I might be colorblind

But I know I look good in green

In the cathedral, I walked into a Mass spoken and sung in Dutch.  I hummed along.

***

It’s a good day

Come Over Here

I’m sitting in the waiting room of the Psychiatry Department of the hospital.

No, wait a minute.  I got that wrong.  It’s the Ophthalmology Department.  I always get those two mixed up.  I’m here for my eyes, not my mind.

On the way to the elevator, I passed through the lobby of AZ Sint-Lucas.  And there it sat, adorned with a welcoming sign.  I was rushing to make my appointment on time so I didn’t sit on the stool and move my fingers … but I promise to do that after Dr.

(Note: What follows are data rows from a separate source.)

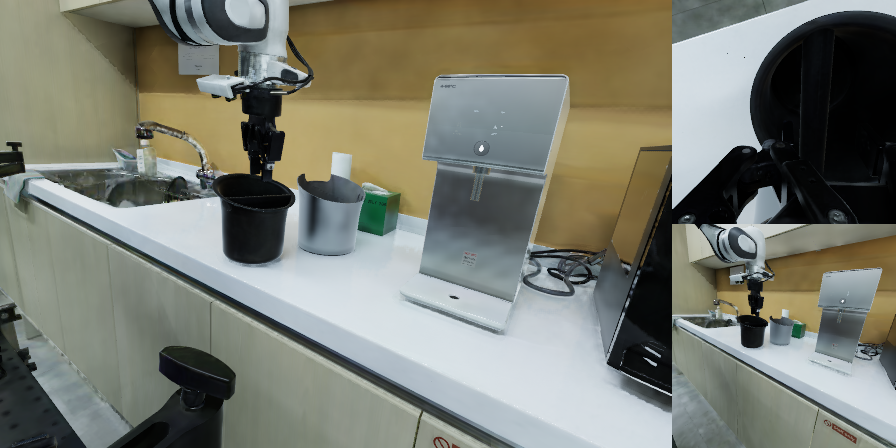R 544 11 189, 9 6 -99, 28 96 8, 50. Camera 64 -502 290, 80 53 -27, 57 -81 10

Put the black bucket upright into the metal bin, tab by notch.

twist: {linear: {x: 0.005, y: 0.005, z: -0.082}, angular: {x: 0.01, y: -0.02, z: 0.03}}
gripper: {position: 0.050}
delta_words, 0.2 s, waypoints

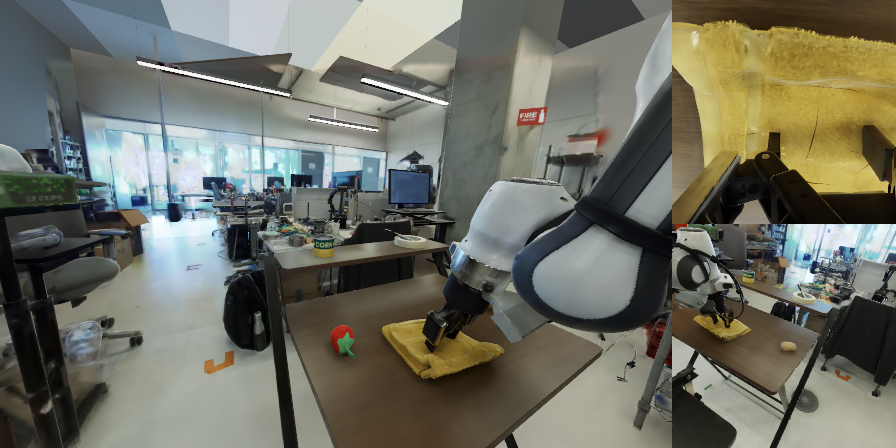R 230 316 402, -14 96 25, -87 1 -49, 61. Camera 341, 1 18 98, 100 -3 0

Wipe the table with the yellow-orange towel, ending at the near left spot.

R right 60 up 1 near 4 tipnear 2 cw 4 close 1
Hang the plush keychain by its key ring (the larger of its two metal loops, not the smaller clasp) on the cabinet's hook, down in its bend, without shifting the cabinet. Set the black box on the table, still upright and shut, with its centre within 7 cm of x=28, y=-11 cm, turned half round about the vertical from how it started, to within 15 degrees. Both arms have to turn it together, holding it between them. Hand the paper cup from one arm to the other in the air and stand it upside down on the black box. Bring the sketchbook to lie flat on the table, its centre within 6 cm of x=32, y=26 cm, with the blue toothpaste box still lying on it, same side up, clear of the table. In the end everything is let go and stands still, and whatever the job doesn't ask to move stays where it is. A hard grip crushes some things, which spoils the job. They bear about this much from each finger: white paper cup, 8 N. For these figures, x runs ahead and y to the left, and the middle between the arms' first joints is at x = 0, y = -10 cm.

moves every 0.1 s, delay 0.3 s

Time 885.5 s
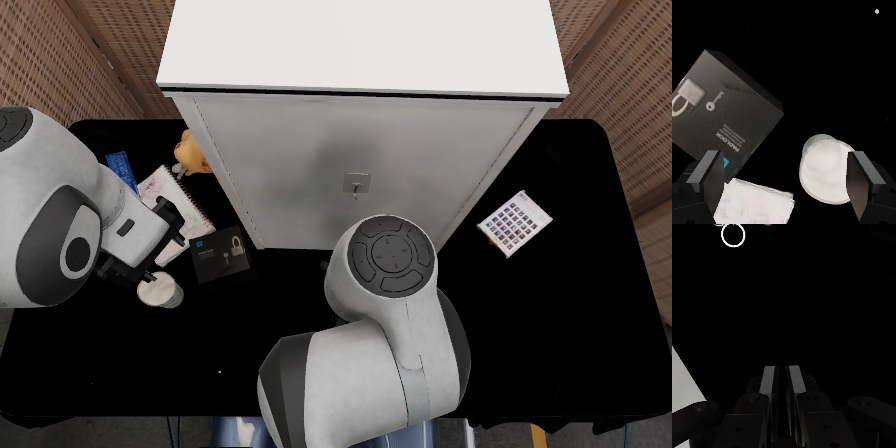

Kose sees me.

This is what life should be about:

Come over here and let’s talk

Express yourself with me …

The high notes and the low

I want to hear your music

I often ask people “What’s important to you?”  I’ll keep doing so.  And I hope they ask me too.

The Late Great

I haven’t written for a few days … so unusual for me.  But I’m smiling as I tap.  I let my vision problems and my esophagus problems be bigger than my desire to talk to you.  And that’s fine.

It’s time to start again.

***

I was watching a cycling race on TV yesterday and the announcer mentioned a famous cyclist who died years ago.  His words were “the late great …”  The three together stopped my mind.  And that’s a good thing.

I remember human beings who touched my life deeply before going somewhere else:

1.  Mel Cowie

I used to be a Mason, part of an organization that used secret symbols to teach spiritual wonders.  Mel was one of the few Masons who would sit down with me and talk about spirituality.  He was old.  I was young.  He was wise.  Me … not so much.

2.  Jim Bayly

In my early 20’s, I was a social work student at Carleton University in Ottawa, Canada.  I had a practicum in the family therapy unit of Kingston General Hospital.  Jim was one of my supervisors there.  He was a jolly guy with long, flowing grey hair.  He was old.  I was young.  And he saw me.

3.  Gina Sharpe

The truth is … I don’t know if Gina is still alive.  I’m guessing she’s not.  Either way, she touched me with her life.  I was a retreat participant at the Insight Meditation Society in the early 2010’s and Gina was one of the teachers.  Her words were like honey.  Her spirit filled the meditation hall.  Before or after, I’ve never experienced anything like it.  It didn’t seem to matter what she said.  Love flowed through every word.